RiscVNotes

Just scribbling down my thoughts on RISC-V as I read the references. References used are the 20191213 version of the unprivileged spec and the 20190608 version of the privileged spec.

Good

  • Zero is an illegal instruction
  • They do variable-size instructions Right, more or less. There’s instruction encoding provisions for instructions >32 bits, but nothing uses yet. When 16-bit instructions are enabled, 32-bit instructions only need to be 16-bit aligned. Not what I expected, but they say it helps code density a lot, and I can believe it. You can intermix 16 and 32 bit instructions freely; contrast with ARM’s Thumb instruction set, where entire functions/blocks basically have to be one or the other. This means that even in 32 bit code if you just write your code with compact idioms (keep most common used scratch values in the s0 and s1 registers, for example) then your code is magically smaller.
  • The spec explains a lot of the rationale behind the decisions made, which is neat ’cause in my experience that stuff is mostly never written down anywhere. (At least nowhere that software people ever read?
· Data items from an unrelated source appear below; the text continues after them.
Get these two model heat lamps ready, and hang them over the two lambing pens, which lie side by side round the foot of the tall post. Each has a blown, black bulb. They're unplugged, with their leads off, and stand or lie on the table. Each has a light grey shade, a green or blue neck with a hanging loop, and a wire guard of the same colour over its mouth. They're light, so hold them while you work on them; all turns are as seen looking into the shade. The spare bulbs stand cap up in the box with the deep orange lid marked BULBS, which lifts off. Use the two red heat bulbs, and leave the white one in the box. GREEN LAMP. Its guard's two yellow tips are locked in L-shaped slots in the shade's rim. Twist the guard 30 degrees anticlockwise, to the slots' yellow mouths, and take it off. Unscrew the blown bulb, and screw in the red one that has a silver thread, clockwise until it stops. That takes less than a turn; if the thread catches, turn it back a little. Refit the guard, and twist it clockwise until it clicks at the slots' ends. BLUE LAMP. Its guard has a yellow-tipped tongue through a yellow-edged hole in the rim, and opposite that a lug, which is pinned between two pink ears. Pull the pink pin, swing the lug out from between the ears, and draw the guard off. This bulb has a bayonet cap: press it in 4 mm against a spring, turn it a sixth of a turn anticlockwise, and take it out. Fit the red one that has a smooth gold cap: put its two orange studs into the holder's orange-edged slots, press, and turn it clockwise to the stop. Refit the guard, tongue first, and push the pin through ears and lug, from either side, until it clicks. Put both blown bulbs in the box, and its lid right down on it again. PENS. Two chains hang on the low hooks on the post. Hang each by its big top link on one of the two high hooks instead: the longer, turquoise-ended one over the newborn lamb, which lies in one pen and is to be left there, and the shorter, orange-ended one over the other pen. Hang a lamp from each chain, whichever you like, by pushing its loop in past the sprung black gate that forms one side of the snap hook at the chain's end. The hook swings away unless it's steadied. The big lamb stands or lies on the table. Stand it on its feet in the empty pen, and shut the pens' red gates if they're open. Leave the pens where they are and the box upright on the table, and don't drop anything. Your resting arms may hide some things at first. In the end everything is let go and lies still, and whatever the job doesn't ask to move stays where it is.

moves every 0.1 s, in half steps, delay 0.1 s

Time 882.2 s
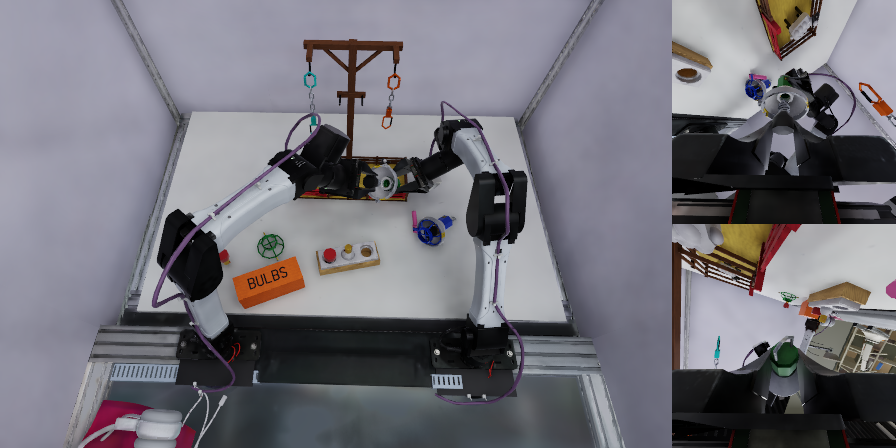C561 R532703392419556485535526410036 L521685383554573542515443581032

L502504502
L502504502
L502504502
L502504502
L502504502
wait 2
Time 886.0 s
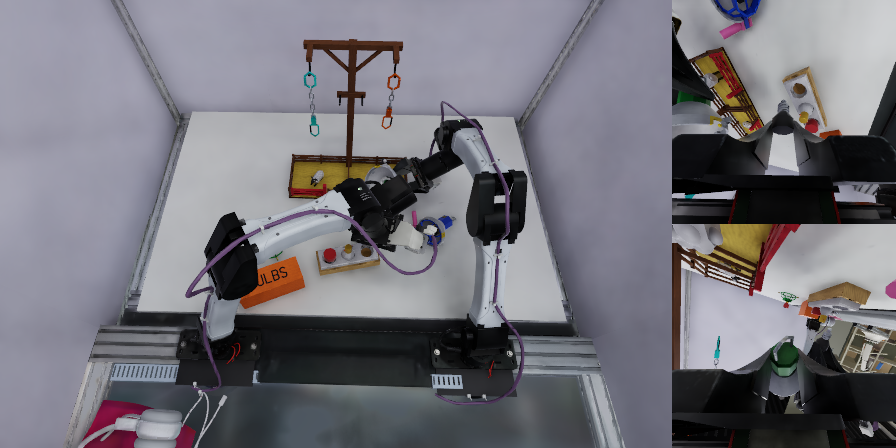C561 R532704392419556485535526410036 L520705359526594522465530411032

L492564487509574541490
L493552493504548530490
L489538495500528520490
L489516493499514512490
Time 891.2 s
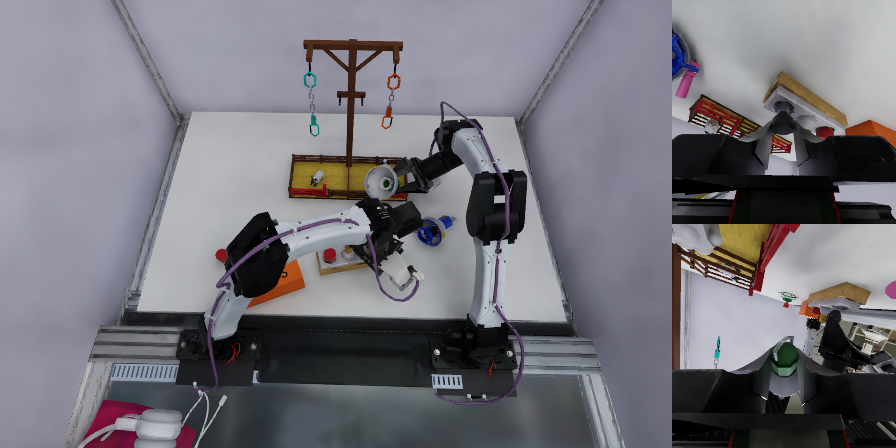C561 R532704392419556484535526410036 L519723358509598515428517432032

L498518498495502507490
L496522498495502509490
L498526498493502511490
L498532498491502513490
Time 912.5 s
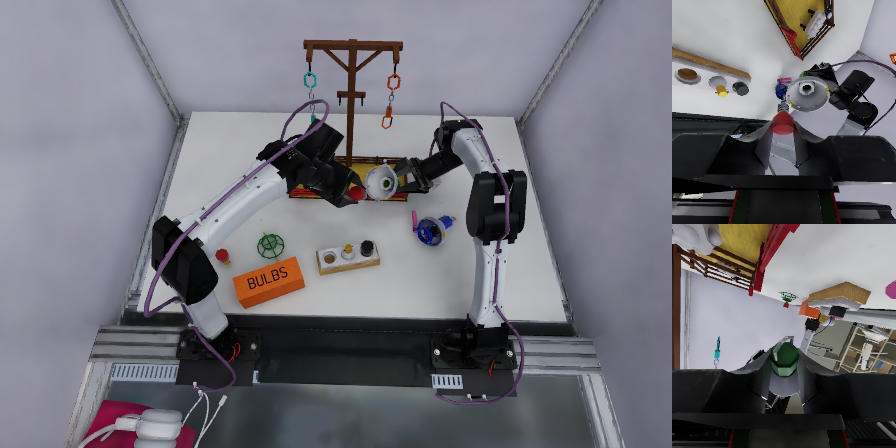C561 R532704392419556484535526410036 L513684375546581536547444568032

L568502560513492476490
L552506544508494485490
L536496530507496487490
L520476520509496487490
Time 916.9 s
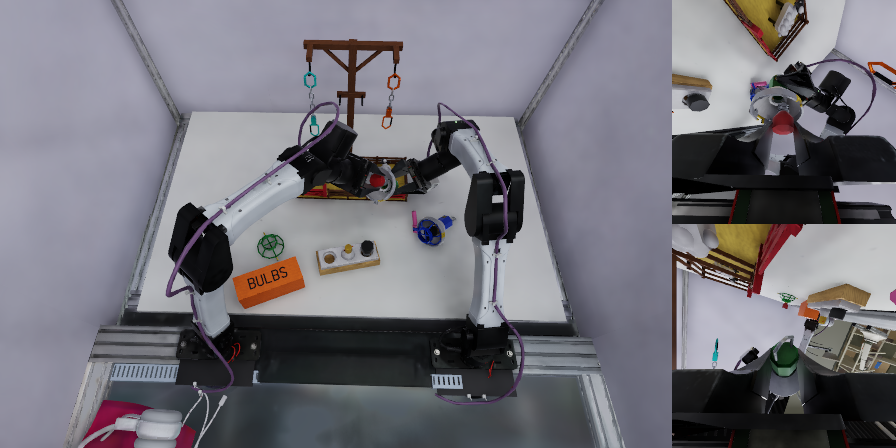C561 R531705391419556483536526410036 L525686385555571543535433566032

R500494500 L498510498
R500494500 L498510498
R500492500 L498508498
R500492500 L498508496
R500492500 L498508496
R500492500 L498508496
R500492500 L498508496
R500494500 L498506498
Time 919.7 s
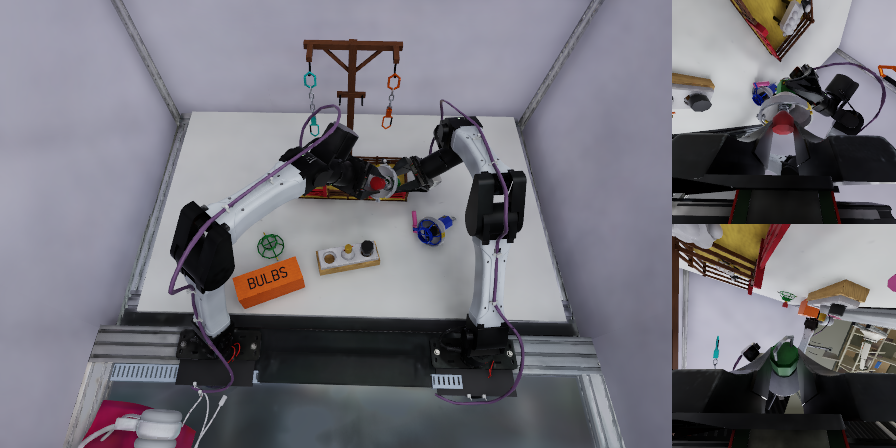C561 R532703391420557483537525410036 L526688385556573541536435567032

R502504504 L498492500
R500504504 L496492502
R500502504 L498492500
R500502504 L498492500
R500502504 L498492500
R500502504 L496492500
Are there textbooks and papers that talk about that sort of thing?)
  • Canonical 2-instruction sequences for constructing immediates or doing jumps to any 32-bit value, including PC-relative jumps.
  • No flags register, all comparisons are compare-and-jump instructions that compare two registers
  • Separate register file for floating point registers, plus a CSR for FPU status/exceptions/etc. (More on CSR’s in a sec.)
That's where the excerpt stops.